Mr BEAZLEY (Fremantle) .- The honorable member for Moore (Mr. Leslie) has just described the amendment as a " dragnet " provision, as though it would open the floodgates of the Treasury. No more unjustified expression could be used. The qualifications incorporated in the clause are completely reasonable. The honorable member for Parkes (Mr. Haylen) pointed out by way of interjection that the first condition to be satisfied was that the soldier had been taken by the Army to a war zone. Also, illnesses arising as the result of intentional selfinflicted injuries, or from occurrences in the course of a breach of discipline will be disqualified as grounds for the granting of pension benefits. The amendment seeks to clarify a position that has caused so much distress in cases with which many honorable members are familiar.

A soldier goes into the Army completely fit, is taken to a war zone, and falls ill and returns unfit. Then the argument about war cause arises. In the case that I cited this afternoon the soldier had died from a chronic, ulcerated condition of the stomach. It was agreed that he did not have stomach ulcers when he joined the Army. His ulcerated condition developed in New Guinea and his widow and others contended that it was caused by Army food and the circumstances of Army life. There were months of delay while haggling went on about whether the man's condition was caused by war service. As I said this afternoon, a former Minister replied that the X-ray plates showing his ulcerated condition were being studied. But every one knows that it is not possible, merely by looking at such plates, to decide whether the ulcerated condition was attributable to tension resulting from war service in New Guinea.

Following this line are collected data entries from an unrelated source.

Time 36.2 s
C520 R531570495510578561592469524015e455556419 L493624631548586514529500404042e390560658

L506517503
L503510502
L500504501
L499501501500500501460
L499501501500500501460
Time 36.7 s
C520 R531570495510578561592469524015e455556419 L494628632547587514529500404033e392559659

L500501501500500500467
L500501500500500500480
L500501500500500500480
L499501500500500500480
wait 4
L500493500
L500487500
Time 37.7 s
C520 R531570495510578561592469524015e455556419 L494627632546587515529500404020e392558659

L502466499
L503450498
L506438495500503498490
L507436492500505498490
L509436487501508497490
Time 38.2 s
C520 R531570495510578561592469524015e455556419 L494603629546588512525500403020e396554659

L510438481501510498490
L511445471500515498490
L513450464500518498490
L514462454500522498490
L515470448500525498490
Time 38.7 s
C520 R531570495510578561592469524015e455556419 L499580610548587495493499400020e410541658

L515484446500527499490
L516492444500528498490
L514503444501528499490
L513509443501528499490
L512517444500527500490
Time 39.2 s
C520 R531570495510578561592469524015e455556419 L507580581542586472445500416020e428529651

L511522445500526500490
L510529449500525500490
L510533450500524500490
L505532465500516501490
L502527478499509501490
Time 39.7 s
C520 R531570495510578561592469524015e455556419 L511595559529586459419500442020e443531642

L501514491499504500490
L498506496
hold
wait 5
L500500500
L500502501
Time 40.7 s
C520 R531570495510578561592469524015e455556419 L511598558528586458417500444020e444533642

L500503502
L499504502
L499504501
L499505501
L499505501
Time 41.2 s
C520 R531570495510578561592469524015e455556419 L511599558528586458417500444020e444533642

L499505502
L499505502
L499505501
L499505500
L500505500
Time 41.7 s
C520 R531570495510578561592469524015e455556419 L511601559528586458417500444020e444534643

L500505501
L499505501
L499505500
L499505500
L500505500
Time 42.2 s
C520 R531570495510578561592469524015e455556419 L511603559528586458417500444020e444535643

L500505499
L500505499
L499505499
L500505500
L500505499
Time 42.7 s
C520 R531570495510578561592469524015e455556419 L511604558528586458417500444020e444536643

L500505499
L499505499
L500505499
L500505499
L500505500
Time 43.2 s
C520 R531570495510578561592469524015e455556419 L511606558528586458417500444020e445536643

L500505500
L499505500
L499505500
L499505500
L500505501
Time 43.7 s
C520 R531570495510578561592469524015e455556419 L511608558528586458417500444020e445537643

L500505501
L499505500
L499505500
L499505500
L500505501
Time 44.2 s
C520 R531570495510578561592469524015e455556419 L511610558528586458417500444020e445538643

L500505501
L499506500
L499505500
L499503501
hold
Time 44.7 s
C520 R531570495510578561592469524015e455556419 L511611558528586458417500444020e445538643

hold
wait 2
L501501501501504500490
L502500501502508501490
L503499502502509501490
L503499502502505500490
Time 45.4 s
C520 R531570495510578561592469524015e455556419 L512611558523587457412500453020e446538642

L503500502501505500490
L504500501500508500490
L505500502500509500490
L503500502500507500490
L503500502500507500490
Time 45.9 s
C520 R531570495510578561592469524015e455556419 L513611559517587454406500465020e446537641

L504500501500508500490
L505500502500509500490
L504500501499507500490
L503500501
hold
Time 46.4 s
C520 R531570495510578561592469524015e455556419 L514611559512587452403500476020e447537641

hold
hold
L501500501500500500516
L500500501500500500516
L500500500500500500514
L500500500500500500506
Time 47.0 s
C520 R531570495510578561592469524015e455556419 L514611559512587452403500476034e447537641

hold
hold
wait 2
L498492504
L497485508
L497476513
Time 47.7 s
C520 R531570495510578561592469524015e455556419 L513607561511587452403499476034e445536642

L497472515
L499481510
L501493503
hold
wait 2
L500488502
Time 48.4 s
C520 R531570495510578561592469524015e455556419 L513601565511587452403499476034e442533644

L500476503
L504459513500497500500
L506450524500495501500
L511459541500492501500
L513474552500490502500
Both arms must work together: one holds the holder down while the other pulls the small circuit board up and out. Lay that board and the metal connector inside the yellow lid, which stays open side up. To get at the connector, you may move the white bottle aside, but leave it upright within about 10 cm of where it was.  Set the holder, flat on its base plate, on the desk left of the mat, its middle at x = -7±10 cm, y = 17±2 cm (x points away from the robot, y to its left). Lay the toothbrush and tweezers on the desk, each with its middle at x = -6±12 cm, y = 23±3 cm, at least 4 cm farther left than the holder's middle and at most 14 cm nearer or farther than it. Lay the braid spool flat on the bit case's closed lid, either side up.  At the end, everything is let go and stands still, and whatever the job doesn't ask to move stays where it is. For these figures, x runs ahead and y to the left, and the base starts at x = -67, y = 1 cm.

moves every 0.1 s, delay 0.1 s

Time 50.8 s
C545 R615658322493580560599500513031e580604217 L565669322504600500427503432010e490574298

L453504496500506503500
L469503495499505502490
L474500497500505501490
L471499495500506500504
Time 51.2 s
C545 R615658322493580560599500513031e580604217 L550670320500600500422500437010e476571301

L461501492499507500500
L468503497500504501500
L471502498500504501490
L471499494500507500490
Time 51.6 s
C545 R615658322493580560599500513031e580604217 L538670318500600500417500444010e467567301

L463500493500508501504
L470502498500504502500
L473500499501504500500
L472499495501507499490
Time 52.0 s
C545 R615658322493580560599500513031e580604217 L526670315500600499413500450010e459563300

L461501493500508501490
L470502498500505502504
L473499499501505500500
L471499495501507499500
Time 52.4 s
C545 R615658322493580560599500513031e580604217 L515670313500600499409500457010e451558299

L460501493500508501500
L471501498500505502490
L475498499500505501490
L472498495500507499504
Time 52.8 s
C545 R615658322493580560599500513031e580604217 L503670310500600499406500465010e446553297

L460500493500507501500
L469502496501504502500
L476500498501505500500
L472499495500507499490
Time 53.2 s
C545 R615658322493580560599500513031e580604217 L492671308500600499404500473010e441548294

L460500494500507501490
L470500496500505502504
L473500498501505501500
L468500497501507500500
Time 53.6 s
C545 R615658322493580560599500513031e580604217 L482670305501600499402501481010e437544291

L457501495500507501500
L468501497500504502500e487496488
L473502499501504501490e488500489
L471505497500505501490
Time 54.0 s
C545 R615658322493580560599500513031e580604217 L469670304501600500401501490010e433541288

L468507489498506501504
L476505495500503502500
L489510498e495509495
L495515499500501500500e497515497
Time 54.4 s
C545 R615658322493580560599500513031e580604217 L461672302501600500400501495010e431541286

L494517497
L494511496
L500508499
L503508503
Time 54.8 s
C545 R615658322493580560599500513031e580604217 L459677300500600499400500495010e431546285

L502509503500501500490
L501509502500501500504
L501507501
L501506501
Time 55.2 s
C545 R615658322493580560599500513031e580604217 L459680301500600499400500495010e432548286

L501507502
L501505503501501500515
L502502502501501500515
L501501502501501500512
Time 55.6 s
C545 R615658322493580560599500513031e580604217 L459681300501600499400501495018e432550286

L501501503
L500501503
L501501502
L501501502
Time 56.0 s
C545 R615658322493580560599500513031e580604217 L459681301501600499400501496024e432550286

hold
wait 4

The point made by the honorable member for Parkes is that the amendment relates only to the man who is taken into the Army physically fit, and becomes ill while on war service. With the exceptions that I have mentioned - selfinflicted injuries and disabilities due to occurrences in the course of a breach of discipline - the illness becomes the responsibility of the Army, which has taken him out of his normal surroundings. To deny that would be just as foolish as to say that, having become ill in a war zone, the soldier in question would not be entitled to medical treatment whilst there. The Army obviously admits that that is not so. He is immediately put in an army hospital. If his incapacity results from such illness, or he is left in a weakened condition that subsequently develops into something more serious, the matter ought to be the responsibility of the repatriation authorities. The amendment of the honorable member for Parkes attempts to achieve this.